The metaphysically critical issue is whether emotion can usurp authority or does authority remain with the person. A bet could be made here, the truth of which can be assessed in consequences. I am axiomatically saying that the individual at all times in all situations remains in charge of the action, which means that "losing control" involves choosing to do so. A person never gets swept away by emotion. Instead, he or she chooses to act emotionally, the consequences of which might be disastrous or the fact of which may violate important ethical principles. But the claim is not that our choices are always good, just that we always make them. Sometimes a choice explodes, but no one makes us do it, and emotion does not cause it. The buck stops with us, at times raining down in pieces on a very dumb move.

It is irrelevant how strong an emotion becomes internal to the individual. By itself it can never storm the Bastille. Control is entirely defined by when an action enters the external chain of causality, and that is always a matter of choice. This is an all or nothing issue like pulling a trigger or trading a stock—you either do it or you don’t. Of course emotions can run right through ideas. Resolutions rarely last through the day. But the caveat about fighting desire with desire remains. When an affect is opposed by a comparably energized alternative, any action, no matter how intense, can easily be seen as a choice, and there is always a valid way of evening up the sides. It remains to the individual how he presents to himself the possible exchange, i.e. 1) read about the monetary system versus no one else is, or 2) read about the monetary system versus someone has to. Such a choice probably most often takes the abstract form of free lunch versus responsibility, but while desire is never subtle, responsibility might need representation. The case for it needs to be presented in high definition accompanied by a musical soundtrack. Honor is not hard to maintain when consequences of dishonor are clearly laid out. And we control the media. The more we care, which means the more we have committed and the better we present the alternative to impulse, the more we hold fast to our principles.

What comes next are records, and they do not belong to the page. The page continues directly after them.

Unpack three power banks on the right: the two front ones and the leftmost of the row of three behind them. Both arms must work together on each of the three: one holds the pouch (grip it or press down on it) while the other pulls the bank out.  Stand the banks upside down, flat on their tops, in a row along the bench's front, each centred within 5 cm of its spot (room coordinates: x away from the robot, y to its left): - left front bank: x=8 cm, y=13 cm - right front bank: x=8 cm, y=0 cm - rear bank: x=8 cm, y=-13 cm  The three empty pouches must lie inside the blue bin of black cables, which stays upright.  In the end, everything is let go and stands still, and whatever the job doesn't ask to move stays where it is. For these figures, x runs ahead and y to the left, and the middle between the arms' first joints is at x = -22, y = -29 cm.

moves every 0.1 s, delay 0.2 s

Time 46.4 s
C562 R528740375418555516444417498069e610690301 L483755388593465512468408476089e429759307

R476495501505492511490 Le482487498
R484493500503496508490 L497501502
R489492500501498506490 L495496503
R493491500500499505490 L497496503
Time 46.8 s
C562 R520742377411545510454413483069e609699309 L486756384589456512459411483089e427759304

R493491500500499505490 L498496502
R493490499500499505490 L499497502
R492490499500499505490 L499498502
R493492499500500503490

We are in good company here. This was Spinoza’s approach to emotions. He was the one who called the positive ones those that support our existence and the negatives ones those that oppose it. And he saw emotions simply as facts about the nature of our experience. There is much to sort out about them, and that is what makes us human. But suppressing emotion is like sticking one's head in the sand. Not much down there is going to help us.

Spinoza’s term for our responsibility in handling emotion was to find the “adequate” response. Keep the emotion; figure out what to do about the situation. Anger will not eat you up, but losing it might get you killed. Anger provides motivation. The same is true for love, which is a feeling that may not last untill death do you part, but which is something, and better supervised than left wandering around at night on its own. Keep your affects until you have decided what to do with them. They will not bother your T cells. Emotions both guide and energize us. Do not leave home without them.

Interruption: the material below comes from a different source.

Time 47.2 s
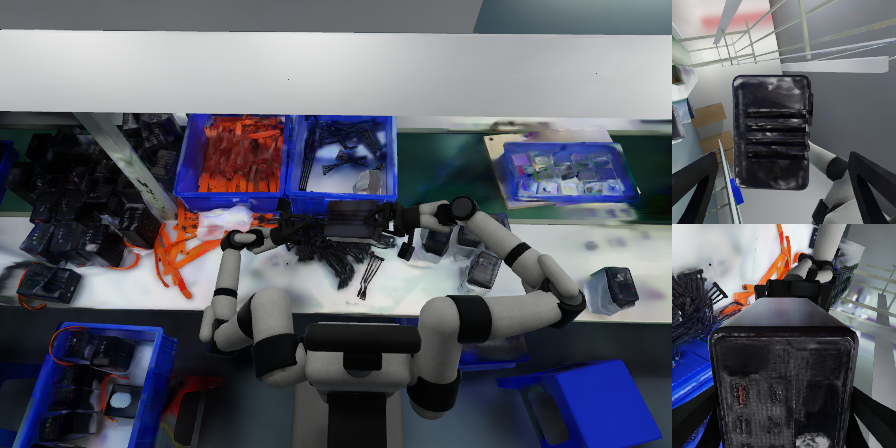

Action defines us. Thoughts can spin around forever and never leave our heads. Emotions are unborn actions, but they can grow. Thoughts can be left alone, while emotions might need light supervision. Choice, however, is a full time job. Choice defines what we are and what we become. We are purpose, a small bit of autonomy in a world of causality. Perhaps this connects us to a higher power, and if so, then all the more reason to get it right. It is what we do.